Maintenant, s’il s’agit des masques locaux, il souligne qu’il faut les laver, quand ils sont enlevés. Mais si le propriétaire n’est pas sûr de pouvoir les laver immédiatement, il les met dans une solution d’eau de javel à 0, 05 % pendant 15 minutes, avant de les laver. Mais ce passage, précise-t-il, n’est pas obligatoire. ‘’Vous pouvez laver avec de l’eau et du savon, parce que c’est un virus fragile’’, précise Pr Bécaye Fall.
Le lavage, un aspect important
De l’avis du responsable du Service de biologie de l’hôpital Principal, nous sommes en guerre contre un virus invisible. Nous devons continuer à être rigoureux, par rapport à nos mesures barrières. Evitez les attroupements. On a dit, raconte-t-il, que quelqu’un qui est touché peut contaminer son vis-à-vis, s’il est tout proche. Mais si un groupe d’individus est confiné dans la salle, une seule personne se met à crier, à tousser ou à éternuer, elle peut contaminer 50, voire 100 en même temps.
‘’C’est ce qui est arrivé en Italie, à l’occasion d’un match, d’une grosse cérémonie religieuse en France. Il faut respecter les mesures barrières.

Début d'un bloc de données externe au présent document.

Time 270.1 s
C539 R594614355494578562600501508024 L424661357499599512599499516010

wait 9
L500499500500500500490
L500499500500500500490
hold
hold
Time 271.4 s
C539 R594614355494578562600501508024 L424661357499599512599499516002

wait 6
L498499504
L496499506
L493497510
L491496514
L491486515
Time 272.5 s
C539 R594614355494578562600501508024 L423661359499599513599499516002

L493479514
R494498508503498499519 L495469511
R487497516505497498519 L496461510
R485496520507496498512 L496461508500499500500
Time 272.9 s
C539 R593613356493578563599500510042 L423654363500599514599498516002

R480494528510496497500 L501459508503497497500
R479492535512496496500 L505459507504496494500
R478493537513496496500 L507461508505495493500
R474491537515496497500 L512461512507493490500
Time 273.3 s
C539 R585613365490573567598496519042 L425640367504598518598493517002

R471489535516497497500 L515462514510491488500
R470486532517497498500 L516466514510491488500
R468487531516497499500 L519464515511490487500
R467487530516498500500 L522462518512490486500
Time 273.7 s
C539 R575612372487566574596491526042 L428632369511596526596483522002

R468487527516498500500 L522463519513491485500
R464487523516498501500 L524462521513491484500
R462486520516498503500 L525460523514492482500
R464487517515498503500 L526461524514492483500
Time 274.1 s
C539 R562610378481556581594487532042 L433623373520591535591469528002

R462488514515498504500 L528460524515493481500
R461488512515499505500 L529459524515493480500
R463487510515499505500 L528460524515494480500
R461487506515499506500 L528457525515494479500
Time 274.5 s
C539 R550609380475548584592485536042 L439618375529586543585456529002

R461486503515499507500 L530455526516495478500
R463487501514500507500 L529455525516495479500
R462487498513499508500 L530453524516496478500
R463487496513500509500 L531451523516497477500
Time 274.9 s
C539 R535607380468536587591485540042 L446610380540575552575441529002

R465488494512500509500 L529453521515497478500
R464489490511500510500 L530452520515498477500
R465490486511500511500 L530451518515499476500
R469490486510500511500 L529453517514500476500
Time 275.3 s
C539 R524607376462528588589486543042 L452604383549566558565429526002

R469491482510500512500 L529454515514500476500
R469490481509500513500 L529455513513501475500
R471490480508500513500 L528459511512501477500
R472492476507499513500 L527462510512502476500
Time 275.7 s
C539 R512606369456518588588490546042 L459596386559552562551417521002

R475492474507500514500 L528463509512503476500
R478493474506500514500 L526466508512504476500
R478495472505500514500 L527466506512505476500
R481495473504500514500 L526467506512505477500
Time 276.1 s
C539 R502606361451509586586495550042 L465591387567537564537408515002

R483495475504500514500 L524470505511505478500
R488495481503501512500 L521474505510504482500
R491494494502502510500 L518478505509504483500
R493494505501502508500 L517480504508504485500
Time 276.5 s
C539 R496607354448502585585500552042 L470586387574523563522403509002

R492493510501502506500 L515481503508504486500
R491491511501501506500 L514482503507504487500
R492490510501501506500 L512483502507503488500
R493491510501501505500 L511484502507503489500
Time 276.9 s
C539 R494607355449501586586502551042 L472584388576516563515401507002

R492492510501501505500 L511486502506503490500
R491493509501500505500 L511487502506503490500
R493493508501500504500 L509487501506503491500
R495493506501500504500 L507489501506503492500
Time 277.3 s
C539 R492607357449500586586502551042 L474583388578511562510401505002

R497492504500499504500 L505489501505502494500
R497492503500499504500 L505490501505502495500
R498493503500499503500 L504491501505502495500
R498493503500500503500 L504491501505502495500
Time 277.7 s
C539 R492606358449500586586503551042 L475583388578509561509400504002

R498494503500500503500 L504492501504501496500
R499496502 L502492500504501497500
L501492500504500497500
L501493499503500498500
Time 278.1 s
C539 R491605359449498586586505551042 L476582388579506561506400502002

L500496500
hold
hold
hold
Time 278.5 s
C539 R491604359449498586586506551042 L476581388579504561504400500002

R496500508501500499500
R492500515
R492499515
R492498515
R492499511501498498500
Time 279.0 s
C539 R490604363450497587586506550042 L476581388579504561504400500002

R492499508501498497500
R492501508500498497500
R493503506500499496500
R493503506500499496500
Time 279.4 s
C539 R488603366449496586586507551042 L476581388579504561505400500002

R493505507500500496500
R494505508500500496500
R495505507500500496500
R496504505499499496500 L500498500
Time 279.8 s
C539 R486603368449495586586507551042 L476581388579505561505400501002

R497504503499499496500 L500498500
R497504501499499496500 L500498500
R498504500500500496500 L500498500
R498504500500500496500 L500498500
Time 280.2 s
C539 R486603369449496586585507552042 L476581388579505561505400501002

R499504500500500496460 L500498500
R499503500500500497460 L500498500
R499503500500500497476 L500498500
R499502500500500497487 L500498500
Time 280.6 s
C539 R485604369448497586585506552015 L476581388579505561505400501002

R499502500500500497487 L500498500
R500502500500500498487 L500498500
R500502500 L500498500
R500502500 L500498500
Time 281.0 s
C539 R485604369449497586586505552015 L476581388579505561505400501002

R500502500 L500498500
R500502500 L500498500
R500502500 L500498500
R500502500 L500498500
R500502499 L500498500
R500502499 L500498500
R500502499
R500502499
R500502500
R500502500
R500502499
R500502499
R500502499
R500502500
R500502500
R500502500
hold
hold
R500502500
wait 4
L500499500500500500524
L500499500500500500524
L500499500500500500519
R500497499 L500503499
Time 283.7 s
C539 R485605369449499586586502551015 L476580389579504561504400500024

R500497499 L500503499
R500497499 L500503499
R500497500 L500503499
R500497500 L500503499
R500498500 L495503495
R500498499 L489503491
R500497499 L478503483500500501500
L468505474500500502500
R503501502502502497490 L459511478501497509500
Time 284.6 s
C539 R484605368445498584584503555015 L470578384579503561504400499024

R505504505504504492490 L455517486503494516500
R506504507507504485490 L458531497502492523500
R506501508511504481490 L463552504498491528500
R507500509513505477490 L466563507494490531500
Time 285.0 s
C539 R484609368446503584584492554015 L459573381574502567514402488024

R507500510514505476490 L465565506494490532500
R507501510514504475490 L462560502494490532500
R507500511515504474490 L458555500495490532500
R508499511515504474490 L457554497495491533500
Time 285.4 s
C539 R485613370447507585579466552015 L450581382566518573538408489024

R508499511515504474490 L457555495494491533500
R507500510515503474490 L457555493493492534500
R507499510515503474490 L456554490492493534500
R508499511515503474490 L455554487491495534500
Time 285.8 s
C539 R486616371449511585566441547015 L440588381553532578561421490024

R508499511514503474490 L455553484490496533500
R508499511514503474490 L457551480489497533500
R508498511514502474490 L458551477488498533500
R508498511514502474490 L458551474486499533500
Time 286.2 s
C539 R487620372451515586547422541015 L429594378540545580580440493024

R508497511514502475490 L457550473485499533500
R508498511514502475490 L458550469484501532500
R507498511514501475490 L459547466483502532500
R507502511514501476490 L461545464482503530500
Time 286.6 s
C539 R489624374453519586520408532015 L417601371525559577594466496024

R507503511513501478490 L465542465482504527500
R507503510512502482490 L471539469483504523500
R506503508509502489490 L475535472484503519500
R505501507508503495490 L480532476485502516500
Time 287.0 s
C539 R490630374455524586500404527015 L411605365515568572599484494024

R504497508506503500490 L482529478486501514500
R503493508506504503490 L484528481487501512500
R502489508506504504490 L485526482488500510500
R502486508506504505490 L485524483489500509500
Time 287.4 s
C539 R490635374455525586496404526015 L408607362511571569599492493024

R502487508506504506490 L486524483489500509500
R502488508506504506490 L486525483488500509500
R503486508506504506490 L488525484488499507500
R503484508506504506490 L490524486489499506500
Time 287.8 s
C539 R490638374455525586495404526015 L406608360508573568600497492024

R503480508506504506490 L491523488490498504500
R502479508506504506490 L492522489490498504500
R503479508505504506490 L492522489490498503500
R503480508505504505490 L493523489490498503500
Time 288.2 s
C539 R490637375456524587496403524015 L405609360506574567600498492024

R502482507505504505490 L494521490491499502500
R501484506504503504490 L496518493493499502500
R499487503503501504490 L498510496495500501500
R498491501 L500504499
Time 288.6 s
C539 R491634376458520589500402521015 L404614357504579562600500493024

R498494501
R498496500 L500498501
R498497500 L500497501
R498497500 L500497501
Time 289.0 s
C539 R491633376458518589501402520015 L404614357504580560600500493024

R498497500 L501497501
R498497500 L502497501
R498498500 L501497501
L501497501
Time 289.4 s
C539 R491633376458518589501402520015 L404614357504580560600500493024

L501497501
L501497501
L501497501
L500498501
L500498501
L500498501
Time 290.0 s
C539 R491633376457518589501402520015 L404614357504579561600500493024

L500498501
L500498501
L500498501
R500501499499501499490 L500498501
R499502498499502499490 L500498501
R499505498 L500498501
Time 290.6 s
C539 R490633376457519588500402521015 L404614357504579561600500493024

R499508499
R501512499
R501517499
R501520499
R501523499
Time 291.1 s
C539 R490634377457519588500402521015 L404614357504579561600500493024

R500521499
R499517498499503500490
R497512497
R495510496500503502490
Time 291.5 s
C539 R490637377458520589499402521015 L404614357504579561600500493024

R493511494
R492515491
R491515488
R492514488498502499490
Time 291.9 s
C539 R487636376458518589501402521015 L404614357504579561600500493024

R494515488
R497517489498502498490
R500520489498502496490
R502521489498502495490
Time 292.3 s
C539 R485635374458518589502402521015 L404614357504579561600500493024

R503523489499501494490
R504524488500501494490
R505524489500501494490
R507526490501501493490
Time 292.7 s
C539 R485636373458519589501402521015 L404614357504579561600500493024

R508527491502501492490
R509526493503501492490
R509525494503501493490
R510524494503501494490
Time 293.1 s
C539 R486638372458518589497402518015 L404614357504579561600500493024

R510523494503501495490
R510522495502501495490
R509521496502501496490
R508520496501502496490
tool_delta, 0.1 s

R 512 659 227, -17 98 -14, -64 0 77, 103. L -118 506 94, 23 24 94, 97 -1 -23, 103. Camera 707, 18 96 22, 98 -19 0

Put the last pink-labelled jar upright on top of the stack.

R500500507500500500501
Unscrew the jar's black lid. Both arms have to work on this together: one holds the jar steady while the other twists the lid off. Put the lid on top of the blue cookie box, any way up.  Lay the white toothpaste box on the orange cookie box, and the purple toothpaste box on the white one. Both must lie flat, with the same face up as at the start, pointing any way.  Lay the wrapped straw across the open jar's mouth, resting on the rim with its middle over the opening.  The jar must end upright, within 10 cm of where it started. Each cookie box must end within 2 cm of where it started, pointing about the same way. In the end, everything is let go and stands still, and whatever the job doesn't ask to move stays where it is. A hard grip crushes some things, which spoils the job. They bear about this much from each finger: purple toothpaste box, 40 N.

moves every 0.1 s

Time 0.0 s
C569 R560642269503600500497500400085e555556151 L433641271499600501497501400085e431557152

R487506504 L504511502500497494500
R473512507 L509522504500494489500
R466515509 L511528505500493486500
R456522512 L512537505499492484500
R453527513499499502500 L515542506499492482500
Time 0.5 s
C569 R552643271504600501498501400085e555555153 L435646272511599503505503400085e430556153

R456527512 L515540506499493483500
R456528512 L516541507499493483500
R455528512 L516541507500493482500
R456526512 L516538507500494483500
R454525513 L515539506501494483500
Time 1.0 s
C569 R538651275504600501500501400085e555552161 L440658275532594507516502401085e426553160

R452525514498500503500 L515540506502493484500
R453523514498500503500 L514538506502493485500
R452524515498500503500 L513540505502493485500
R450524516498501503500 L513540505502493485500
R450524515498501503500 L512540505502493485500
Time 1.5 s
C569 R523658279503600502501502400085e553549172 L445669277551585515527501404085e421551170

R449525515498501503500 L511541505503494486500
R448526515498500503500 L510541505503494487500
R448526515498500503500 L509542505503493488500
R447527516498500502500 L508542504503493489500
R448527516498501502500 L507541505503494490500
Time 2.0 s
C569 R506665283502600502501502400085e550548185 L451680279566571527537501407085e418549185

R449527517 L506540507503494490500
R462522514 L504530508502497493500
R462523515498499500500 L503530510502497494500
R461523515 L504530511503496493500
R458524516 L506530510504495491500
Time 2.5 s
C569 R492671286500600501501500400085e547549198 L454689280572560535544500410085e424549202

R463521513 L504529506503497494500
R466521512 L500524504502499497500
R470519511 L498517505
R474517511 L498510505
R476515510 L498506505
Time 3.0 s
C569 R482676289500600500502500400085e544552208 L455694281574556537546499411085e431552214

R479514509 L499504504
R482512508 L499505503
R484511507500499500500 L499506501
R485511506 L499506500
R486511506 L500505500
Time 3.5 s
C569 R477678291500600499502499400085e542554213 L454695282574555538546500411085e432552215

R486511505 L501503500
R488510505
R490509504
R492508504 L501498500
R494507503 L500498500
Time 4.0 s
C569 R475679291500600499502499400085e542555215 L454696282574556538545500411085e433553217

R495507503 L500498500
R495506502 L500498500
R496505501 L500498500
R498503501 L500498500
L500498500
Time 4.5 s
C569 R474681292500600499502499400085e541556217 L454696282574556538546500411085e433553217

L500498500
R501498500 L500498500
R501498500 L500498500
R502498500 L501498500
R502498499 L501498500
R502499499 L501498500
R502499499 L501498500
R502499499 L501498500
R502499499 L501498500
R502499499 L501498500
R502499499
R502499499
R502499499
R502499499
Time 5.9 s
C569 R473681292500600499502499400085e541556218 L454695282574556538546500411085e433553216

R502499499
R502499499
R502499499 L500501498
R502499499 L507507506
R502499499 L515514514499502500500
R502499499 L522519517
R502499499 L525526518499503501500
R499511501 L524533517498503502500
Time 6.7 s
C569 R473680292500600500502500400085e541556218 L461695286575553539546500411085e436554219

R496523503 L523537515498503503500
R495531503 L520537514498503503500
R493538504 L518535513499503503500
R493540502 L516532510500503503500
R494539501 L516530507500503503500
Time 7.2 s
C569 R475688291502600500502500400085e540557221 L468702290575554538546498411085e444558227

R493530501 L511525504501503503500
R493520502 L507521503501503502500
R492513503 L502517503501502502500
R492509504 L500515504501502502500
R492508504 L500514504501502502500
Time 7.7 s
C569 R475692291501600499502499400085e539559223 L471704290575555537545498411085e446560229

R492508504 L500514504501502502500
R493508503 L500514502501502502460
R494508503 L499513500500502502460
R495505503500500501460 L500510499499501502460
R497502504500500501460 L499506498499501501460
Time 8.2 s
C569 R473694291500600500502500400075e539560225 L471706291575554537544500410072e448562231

Que les gens qui ne sont pas obligés de sortir restent chez eux. Même dans le travail, que les gens évitent les déplacements inutiles. Tout déplacement peut être à risque. De la même façon qu’on doit éviter de toucher certaines choses, c’est de la même façon qu’on doit éviter de sortir. S’il n’y a pas obligation, qu’on reste chez soi’’, avertit Pr. Diouf.